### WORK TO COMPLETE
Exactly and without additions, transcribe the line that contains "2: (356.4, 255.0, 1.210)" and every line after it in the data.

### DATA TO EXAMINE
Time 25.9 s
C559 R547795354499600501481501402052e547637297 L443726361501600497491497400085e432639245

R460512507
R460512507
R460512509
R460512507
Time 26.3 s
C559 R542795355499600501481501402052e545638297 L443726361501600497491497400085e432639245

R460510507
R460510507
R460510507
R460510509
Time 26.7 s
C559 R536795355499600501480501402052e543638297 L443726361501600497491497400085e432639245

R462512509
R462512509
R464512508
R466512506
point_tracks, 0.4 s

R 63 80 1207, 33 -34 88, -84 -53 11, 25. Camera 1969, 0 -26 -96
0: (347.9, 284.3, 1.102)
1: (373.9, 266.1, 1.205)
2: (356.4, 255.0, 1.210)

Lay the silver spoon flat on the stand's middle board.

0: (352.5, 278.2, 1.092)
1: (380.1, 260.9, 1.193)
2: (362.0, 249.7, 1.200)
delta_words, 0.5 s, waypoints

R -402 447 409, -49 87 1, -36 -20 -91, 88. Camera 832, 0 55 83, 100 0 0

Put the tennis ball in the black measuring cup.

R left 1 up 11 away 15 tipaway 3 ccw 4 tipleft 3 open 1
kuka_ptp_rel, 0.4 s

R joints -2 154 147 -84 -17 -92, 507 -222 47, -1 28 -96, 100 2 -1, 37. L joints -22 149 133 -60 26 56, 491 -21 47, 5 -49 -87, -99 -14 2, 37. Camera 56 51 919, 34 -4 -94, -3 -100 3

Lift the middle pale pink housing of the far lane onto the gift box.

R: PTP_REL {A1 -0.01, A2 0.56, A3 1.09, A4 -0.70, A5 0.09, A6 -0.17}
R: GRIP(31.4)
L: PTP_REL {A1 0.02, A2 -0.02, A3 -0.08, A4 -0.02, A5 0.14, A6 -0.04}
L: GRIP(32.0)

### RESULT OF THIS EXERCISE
2: (356.4, 255.0, 1.210)

Lay the silver spoon flat on the stand's middle board.

0: (352.5, 278.2, 1.092)
1: (380.1, 260.9, 1.193)
2: (362.0, 249.7, 1.200)
delta_words, 0.5 s, waypoints

R -402 447 409, -49 87 1, -36 -20 -91, 88. Camera 832, 0 55 83, 100 0 0

Put the tennis ball in the black measuring cup.

R left 1 up 11 away 15 tipaway 3 ccw 4 tipleft 3 open 1
kuka_ptp_rel, 0.4 s

R joints -2 154 147 -84 -17 -92, 507 -222 47, -1 28 -96, 100 2 -1, 37. L joints -22 149 133 -60 26 56, 491 -21 47, 5 -49 -87, -99 -14 2, 37. Camera 56 51 919, 34 -4 -94, -3 -100 3

Lift the middle pale pink housing of the far lane onto the gift box.

R: PTP_REL {A1 -0.01, A2 0.56, A3 1.09, A4 -0.70, A5 0.09, A6 -0.17}
R: GRIP(31.4)
L: PTP_REL {A1 0.02, A2 -0.02, A3 -0.08, A4 -0.02, A5 0.14, A6 -0.04}
L: GRIP(32.0)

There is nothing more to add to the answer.